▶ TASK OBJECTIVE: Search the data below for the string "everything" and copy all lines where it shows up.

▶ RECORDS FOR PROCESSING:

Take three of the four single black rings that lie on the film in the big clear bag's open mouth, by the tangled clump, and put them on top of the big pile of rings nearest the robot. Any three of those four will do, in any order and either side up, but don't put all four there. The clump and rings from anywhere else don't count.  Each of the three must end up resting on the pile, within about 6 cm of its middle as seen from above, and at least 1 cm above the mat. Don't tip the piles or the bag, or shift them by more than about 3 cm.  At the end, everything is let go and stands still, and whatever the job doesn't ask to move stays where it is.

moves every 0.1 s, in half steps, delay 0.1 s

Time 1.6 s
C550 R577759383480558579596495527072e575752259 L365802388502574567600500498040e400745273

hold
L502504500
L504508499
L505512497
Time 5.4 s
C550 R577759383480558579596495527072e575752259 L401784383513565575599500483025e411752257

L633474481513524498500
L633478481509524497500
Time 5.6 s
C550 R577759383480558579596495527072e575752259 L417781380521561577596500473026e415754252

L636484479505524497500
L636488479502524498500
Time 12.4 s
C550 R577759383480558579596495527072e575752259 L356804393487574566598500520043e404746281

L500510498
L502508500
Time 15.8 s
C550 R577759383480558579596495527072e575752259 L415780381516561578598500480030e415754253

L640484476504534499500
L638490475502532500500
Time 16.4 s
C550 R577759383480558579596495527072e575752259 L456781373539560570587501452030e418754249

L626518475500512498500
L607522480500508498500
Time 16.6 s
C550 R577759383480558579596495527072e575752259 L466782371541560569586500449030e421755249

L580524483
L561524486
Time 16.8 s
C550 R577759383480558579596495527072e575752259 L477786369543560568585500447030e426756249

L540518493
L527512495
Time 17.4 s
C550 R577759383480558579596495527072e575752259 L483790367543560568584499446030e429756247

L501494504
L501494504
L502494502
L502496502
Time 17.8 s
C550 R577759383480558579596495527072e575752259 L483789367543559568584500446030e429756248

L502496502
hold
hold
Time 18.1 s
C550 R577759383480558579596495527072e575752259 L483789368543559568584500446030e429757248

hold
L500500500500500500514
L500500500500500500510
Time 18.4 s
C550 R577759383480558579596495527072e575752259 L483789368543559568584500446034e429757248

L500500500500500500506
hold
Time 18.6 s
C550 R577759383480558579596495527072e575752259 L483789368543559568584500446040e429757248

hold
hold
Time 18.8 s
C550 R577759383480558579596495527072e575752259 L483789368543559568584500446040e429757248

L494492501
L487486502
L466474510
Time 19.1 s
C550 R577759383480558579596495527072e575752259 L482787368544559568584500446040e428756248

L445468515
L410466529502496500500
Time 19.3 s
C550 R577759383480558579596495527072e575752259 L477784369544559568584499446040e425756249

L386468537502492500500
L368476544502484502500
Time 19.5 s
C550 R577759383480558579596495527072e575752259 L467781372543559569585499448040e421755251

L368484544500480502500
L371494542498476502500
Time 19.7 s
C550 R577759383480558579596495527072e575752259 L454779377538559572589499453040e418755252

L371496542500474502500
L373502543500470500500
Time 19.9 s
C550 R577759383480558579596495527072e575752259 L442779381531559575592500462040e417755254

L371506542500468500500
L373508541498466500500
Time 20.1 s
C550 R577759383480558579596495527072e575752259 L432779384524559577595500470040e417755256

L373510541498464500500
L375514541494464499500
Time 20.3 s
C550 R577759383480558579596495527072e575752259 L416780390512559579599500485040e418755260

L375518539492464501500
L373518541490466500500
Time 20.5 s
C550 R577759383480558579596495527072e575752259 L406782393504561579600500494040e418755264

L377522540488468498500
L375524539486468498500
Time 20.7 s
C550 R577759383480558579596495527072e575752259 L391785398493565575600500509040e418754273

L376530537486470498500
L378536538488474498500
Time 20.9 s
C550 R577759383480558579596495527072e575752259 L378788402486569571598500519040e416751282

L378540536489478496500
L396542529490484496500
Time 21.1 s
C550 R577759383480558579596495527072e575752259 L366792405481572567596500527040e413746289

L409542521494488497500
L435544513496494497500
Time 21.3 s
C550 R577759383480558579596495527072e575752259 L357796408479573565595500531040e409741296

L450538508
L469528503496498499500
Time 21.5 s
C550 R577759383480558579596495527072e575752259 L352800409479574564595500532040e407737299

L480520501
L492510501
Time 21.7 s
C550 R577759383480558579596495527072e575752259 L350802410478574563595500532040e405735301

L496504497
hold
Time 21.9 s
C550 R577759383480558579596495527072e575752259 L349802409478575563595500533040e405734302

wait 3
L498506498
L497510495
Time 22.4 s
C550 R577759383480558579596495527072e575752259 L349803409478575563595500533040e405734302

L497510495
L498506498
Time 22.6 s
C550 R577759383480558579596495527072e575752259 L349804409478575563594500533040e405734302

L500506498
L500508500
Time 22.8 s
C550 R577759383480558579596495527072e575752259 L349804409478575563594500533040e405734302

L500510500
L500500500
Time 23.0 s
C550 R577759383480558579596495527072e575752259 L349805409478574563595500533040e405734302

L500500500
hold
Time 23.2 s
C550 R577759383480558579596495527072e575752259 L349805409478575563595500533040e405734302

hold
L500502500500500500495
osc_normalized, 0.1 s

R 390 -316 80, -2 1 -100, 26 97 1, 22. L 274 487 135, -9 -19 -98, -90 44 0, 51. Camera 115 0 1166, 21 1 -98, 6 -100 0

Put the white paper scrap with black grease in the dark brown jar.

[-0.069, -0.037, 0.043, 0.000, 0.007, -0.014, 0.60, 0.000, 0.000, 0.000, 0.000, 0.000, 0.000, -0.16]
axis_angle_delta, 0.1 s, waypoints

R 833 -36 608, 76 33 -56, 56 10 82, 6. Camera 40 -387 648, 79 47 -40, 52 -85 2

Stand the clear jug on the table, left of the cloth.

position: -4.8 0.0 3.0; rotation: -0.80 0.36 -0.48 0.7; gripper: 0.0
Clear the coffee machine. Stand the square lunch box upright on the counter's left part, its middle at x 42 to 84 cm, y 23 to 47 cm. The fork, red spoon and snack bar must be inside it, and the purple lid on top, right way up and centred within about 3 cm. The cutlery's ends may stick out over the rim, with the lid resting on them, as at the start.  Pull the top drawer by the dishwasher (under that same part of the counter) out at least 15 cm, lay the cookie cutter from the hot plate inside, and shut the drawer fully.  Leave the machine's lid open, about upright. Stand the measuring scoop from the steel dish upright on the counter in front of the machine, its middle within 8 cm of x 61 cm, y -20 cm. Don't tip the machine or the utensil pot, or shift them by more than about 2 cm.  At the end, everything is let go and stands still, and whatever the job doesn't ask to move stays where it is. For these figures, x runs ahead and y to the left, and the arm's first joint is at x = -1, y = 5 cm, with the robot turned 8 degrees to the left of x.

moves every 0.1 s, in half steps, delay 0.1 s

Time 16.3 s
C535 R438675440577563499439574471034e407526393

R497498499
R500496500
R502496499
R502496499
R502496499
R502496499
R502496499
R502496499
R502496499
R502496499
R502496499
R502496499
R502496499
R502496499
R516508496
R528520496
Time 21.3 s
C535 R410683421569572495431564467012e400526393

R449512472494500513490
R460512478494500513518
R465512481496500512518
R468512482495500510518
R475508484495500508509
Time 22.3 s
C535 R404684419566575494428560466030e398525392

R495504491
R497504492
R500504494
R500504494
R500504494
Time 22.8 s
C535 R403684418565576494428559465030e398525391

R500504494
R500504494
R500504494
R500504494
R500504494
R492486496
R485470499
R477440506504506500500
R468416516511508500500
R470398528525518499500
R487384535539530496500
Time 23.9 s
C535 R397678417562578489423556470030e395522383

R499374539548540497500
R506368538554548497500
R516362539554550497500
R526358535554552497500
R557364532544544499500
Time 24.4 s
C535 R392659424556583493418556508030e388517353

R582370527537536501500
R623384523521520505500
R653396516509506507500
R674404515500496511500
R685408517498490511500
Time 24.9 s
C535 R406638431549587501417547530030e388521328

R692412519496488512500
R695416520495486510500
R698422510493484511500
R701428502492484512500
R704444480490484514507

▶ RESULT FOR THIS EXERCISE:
Take three of the four single black rings that lie on the film in the big clear bag's open mouth, by the tangled clump, and put them on top of the big pile of rings nearest the robot. Any three of those four will do, in any order and either side up, but don't put all four there. The clump and rings from anywhere else don't count.  Each of the three must end up resting on the pile, within about 6 cm of its middle as seen from above, and at least 1 cm above the mat. Don't tip the piles or the bag, or shift them by more than about 3 cm.  At the end, everything is let go and stands still, and whatever the job doesn't ask to move stays where it is.
Clear the coffee machine. Stand the square lunch box upright on the counter's left part, its middle at x 42 to 84 cm, y 23 to 47 cm. The fork, red spoon and snack bar must be inside it, and the purple lid on top, right way up and centred within about 3 cm. The cutlery's ends may stick out over the rim, with the lid resting on them, as at the start.  Pull the top drawer by the dishwasher (under that same part of the counter) out at least 15 cm, lay the cookie cutter from the hot plate inside, and shut the drawer fully.  Leave the machine's lid open, about upright. Stand the measuring scoop from the steel dish upright on the counter in front of the machine, its middle within 8 cm of x 61 cm, y -20 cm. Don't tip the machine or the utensil pot, or shift them by more than about 2 cm.  At the end, everything is let go and stands still, and whatever the job doesn't ask to move stays where it is. For these figures, x runs ahead and y to the left, and the arm's first joint is at x = -1, y = 5 cm, with the robot turned 8 degrees to the left of x.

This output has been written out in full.